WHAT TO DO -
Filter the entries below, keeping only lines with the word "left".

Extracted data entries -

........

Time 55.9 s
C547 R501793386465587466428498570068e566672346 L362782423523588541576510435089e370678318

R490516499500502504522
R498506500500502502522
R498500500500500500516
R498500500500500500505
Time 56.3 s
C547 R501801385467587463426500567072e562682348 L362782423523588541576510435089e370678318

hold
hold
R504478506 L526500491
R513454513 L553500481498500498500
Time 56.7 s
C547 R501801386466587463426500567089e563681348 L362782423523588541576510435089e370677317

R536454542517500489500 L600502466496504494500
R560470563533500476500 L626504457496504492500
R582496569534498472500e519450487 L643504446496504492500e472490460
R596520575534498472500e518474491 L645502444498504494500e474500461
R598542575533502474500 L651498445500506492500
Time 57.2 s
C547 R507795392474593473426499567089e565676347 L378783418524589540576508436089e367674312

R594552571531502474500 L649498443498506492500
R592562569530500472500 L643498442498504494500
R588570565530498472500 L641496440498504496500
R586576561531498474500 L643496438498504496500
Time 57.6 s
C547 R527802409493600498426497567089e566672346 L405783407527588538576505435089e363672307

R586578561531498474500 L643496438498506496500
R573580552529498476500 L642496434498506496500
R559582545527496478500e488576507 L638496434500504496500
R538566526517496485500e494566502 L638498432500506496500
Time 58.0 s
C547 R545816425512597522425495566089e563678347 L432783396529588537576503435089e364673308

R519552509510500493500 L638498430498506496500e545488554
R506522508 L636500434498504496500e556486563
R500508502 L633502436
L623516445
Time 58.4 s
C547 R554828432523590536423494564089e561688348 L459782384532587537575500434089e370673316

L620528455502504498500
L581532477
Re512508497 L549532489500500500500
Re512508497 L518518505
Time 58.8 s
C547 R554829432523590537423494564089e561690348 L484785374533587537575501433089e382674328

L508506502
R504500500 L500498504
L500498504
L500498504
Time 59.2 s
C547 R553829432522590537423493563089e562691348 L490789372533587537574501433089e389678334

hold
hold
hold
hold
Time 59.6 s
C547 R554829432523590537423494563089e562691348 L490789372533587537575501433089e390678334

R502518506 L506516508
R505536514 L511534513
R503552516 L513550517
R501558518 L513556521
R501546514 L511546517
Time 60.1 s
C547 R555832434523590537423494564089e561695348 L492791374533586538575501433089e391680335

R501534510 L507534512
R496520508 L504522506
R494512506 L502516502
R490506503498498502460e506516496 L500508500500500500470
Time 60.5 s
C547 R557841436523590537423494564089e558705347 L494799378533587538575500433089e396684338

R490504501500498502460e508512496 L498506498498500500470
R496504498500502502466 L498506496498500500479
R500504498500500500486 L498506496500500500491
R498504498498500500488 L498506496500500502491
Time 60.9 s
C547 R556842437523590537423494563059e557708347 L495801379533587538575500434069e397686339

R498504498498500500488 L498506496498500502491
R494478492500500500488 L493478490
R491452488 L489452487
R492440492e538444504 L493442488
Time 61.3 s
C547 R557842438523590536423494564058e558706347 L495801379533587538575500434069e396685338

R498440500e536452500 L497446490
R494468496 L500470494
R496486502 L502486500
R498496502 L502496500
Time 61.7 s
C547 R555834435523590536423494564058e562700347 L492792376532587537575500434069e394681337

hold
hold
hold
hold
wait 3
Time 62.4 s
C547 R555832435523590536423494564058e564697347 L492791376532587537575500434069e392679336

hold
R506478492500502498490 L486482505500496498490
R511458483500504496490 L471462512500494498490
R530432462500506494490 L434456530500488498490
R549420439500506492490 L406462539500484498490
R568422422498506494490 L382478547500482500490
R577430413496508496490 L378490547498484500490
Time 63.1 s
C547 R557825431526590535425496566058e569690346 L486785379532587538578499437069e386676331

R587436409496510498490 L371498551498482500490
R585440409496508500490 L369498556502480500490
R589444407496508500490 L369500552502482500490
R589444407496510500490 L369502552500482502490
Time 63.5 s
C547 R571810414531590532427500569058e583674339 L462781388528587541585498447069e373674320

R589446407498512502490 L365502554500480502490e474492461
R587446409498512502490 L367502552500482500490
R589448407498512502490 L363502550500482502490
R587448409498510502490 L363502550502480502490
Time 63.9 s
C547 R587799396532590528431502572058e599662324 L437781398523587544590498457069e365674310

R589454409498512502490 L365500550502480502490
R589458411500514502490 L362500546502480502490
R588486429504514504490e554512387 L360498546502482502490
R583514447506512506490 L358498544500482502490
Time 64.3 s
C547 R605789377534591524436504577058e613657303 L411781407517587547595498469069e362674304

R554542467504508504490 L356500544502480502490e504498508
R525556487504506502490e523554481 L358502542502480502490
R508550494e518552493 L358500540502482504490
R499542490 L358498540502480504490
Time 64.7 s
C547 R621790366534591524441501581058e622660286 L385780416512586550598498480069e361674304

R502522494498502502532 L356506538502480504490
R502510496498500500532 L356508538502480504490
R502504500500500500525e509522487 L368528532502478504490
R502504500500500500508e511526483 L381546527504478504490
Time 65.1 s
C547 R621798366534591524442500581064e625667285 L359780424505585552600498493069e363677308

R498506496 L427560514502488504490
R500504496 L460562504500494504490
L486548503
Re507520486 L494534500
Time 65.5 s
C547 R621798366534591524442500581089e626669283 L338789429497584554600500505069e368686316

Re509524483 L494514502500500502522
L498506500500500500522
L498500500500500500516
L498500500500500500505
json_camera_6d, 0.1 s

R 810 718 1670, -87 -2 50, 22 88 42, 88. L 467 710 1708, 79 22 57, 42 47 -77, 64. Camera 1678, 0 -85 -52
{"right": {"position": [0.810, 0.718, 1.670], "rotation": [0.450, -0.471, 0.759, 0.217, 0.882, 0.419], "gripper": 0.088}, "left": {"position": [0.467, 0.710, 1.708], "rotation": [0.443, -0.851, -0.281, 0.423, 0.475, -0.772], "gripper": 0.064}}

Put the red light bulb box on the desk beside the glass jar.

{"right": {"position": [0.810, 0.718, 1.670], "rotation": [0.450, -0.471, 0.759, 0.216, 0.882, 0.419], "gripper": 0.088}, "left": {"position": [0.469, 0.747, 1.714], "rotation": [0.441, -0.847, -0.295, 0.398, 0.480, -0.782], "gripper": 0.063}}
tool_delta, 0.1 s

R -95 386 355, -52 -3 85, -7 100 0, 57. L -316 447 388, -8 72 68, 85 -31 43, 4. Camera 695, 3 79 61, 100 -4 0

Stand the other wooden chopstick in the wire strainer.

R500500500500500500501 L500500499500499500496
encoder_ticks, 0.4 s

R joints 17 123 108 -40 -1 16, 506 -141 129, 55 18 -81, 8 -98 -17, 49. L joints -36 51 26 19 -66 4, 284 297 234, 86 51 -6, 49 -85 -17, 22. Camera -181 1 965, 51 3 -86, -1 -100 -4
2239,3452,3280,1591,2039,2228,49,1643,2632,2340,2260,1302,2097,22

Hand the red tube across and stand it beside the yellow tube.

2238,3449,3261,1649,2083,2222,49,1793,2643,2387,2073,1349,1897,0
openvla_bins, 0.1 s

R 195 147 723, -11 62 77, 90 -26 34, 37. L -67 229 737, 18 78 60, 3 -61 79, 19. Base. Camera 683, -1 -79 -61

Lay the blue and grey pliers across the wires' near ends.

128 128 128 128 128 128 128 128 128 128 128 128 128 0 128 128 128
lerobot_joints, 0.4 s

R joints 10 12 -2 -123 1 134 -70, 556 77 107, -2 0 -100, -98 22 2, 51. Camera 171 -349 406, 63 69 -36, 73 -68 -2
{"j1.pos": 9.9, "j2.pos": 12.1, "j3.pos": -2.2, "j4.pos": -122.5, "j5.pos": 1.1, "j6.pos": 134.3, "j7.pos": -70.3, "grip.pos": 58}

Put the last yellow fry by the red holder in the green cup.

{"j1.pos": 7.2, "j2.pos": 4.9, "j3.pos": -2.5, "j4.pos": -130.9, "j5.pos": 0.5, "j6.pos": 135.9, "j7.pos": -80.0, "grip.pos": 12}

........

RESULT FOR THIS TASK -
{"right": {"position": [0.810, 0.718, 1.670], "rotation": [0.450, -0.471, 0.759, 0.217, 0.882, 0.419], "gripper": 0.088}, "left": {"position": [0.467, 0.710, 1.708], "rotation": [0.443, -0.851, -0.281, 0.423, 0.475, -0.772], "gripper": 0.064}}
{"right": {"position": [0.810, 0.718, 1.670], "rotation": [0.450, -0.471, 0.759, 0.216, 0.882, 0.419], "gripper": 0.088}, "left": {"position": [0.469, 0.747, 1.714], "rotation": [0.441, -0.847, -0.295, 0.398, 0.480, -0.782], "gripper": 0.063}}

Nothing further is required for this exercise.